Companies Commit to Sustainability, But Concrete Climate Actions Are Insufficient

22 Sep 2025

The report titled "A World in Balance 2025: Uncovering Durability and Long-Term Value through Environmental Actions" published by Capgemini Research Institute revealed that companies did not give up on their sustainability targets despite global uncertainties.

The report titled "A World in Balance 2025: Uncovering Resilience and Long-Term Value through Environmental Actions" published by Capgemini Research Institute. Three-quarters of organizations see sustainability as a key strategy for long-term competitiveness, innovation and resilience. However, there is a significant gap between perceived preparedness and actual climate resilience.

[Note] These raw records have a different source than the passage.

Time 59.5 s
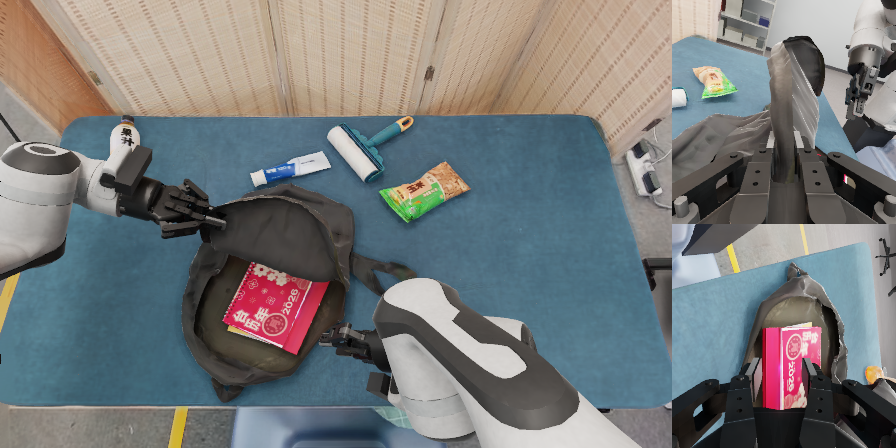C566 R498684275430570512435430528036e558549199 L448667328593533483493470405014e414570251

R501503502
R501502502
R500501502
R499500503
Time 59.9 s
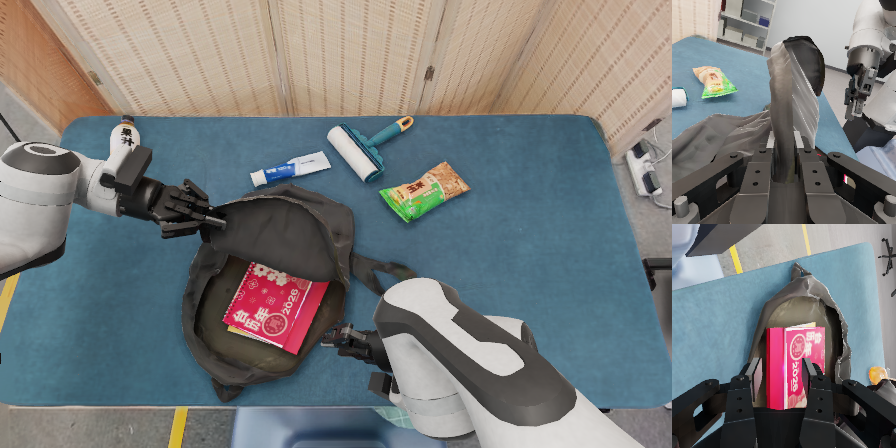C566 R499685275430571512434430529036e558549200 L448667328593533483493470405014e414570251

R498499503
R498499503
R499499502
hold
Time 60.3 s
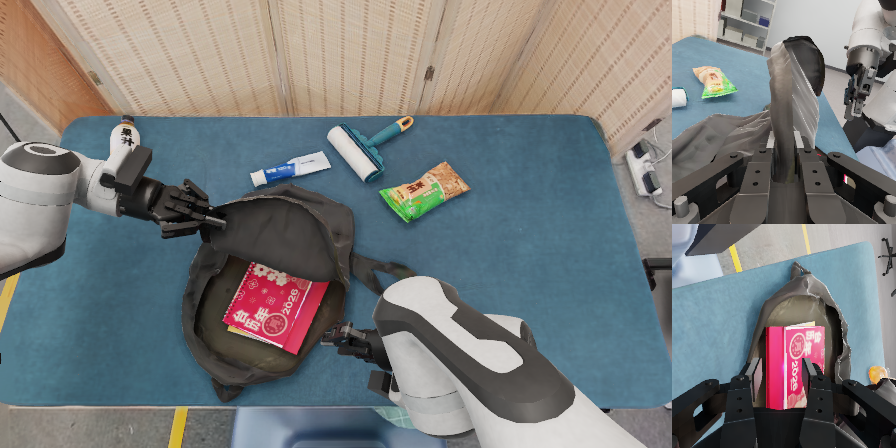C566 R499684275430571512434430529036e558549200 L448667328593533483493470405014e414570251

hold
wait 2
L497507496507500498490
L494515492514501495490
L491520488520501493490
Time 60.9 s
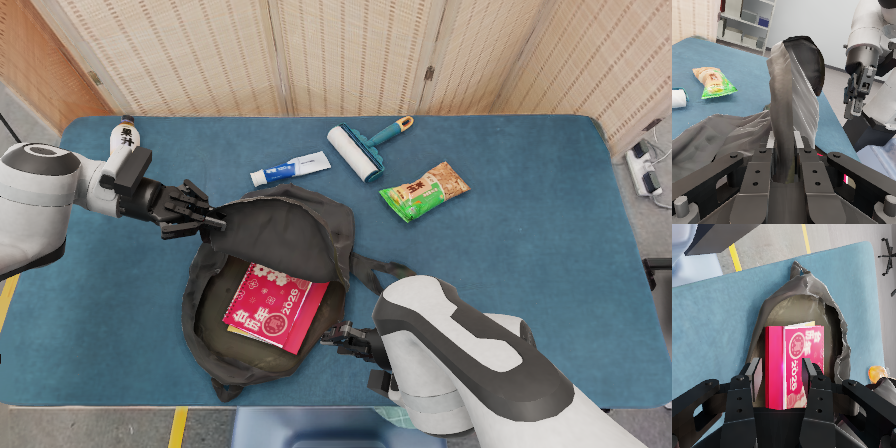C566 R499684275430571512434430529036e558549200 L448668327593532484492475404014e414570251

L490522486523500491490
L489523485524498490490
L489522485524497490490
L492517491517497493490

Investments are increasing, plans are insufficient

More than 80 percent of organizations plan to invest in environmental sustainability, up 8 points from last year. While regulatory compliance continues to be the main factor driving sustainability steps, business values ​​such as profitability and efficiency also come to the fore. Despite this, two-thirds of executives say they are under pressure to demonstrate reliable, science-based progress. Only 21 percent of companies have detailed transition plans that include interim targets and capital allocation.

Among internal obstacles, budget constraints, inadequacies in data and measurement systems, and operational divisions stand out. Outside, geopolitical uncertainties slow down sustainability investments, according to two-thirds of executives.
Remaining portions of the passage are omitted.